For all who care and especially for those planning to attend, I served on the pink napkin-folding committee at last night's set-up for today's Women of Wisdom luncheon.

Now that might not sound like much, but it's a big deal to me AND I'm sure it would be astounding for my 4-H sewing instructor, Eleanor Delamarter to learn.
It would be even more mind-shattering for this ever-patient lady who supervised my six-month long 4-H cotton slip-building project back in 1959, to know that, unlike others who were folding a different color of linen, mine did NOT have to be refolded.

That is truly a first in the life of this bungling country hick.

I thought I was gonna get off easy with assignments like carrying in the mounting block (loaned by Co-Op Country Store) for the stage and carrying it back to the car when it was determined by our lovely lady in charge that we didn't need it after all.

But then, we did.

So, back to the car I went to lug in the big blue set of Rubbermaid steps. Second time Suzanne Huguenin helped me. She also took the photos on today's posting. She did a good job, of course, cuz she had a good photo instructor!

Anyway, besides the beast of burdensome things, I also threw out a few white linen tablecloths. I liked that job because it reminded me of the old "I Search for Adventure" documentaries when they'd visit Lapland and there would be the throwing of the Laplanders into the air from a blanket.

Somehow the tablecloth routine reminded me of those images, even though there was nothing to fling into the air except the cloth itself.

I was also trusted with silverware, and during my rounds with the knives I caught someone who had not taken Lucille Hudon's 4-H cooking classes where we learned the basic "blade in" rule. I think that was the same person who folded the napkins wrong.

After the silverware segment, where said bad napkin folder carried around a couple of crusted knives, which didn't exactly follow the spotlessly clean test, in her back pocket, our WHW head honcho Kathy Chambers came up to me and said, "Marianne, I have another job for you.
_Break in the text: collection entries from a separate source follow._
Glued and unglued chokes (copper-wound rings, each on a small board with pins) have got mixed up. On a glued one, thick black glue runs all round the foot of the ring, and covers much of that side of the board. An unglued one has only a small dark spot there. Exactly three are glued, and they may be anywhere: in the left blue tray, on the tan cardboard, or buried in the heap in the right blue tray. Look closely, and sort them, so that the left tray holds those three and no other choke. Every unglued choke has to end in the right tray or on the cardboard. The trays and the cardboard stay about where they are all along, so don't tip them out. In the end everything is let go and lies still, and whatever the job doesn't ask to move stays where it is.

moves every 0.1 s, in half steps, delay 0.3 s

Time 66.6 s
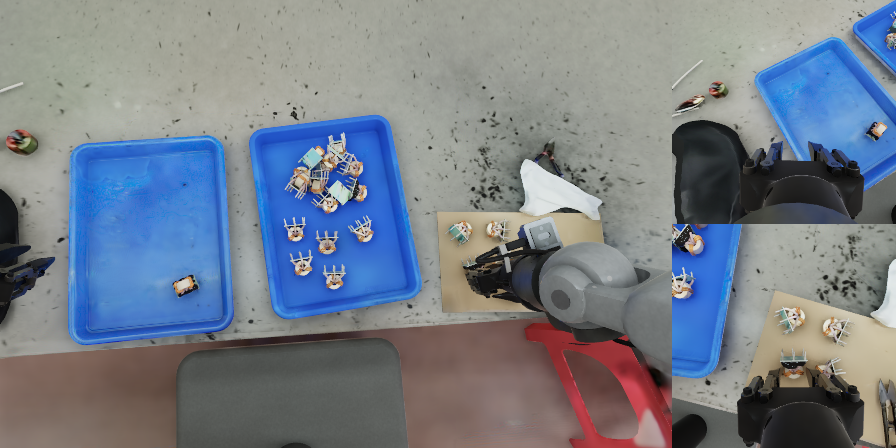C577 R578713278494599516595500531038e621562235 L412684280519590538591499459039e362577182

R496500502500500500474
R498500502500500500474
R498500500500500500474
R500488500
You're going to fold these napkins, and I'll show you how."

Well, I grunted under my breath, to say the least. The dread of being "outed" as a bona fide klutz in front of the other more uptown sophisticates nearly put me into "flight" mode. But there were lots of obstacles between me and the doors, so I pretended to act thrilled that Kathy had that much trust in my ability to fold a proper napkin.
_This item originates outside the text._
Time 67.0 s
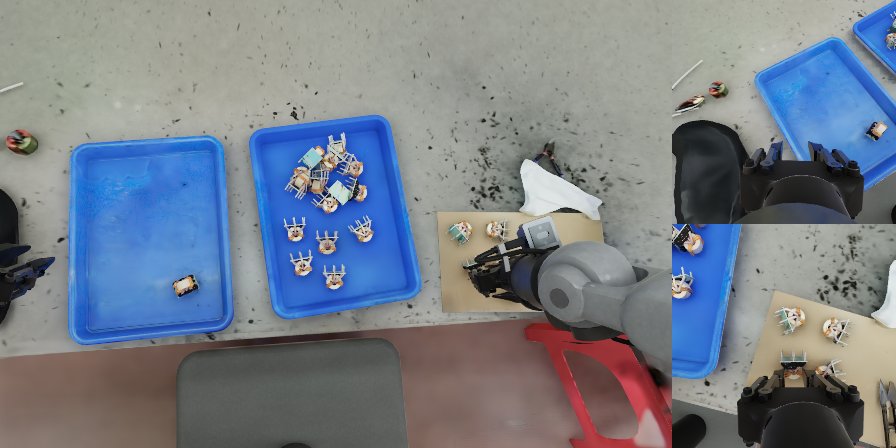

My fellow committee members, Suzanne and Darcy Chambers, tempered my fears by laughing a lot---with me and not at me.

Amazingly, after Kathy's quick lesson, I actually surprised myself and caught on. Suzanne kept up a running monologue while folding her pile, and she was so proud that her old photography teacher was actually succeeding at a new skill that she grabbed the camera and began snapping photos.
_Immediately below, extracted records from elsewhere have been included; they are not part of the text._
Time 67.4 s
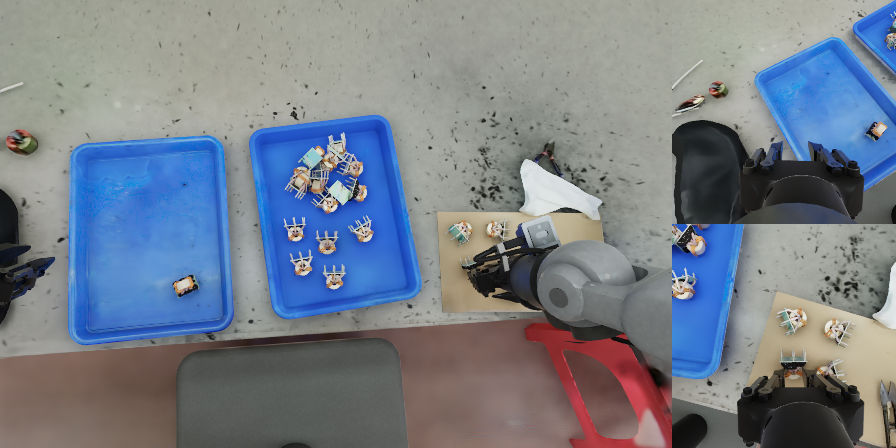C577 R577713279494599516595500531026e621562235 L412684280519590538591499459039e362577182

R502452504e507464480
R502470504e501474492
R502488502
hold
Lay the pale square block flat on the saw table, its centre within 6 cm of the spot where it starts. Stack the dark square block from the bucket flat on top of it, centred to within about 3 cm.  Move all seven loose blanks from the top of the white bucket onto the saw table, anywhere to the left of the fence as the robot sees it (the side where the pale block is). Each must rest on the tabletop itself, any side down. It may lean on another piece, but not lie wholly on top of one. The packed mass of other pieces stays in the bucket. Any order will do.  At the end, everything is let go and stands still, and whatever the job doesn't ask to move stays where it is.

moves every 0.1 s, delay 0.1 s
So, dear, dear Eleanor Delamarter, these photos go out to you. Be proud that finally at almost 62 years old, Marianne, the perennial klutz actually mastered something cultured significance.

So, for all luncheon goers today, please appreciate the pink napkins---and the rest of the program, of course.

And, to Bryant Jones, the photos I snapped of your mom while she was talking to you on the cell phone (should I tell you that she can't fold a proper napkin?) and of your classmate Ashley Howell (who had no part in the proceedings except to eat her dinner at the Tango Deli). Those photos needed a flash and so they were a bit on the blurry side.

Next time, Bryant. For now, think of pretty napkins!

Happy Saturday to all.

1 comment:

Anonymous said...

best darn folded pink napkin i ever unfolded.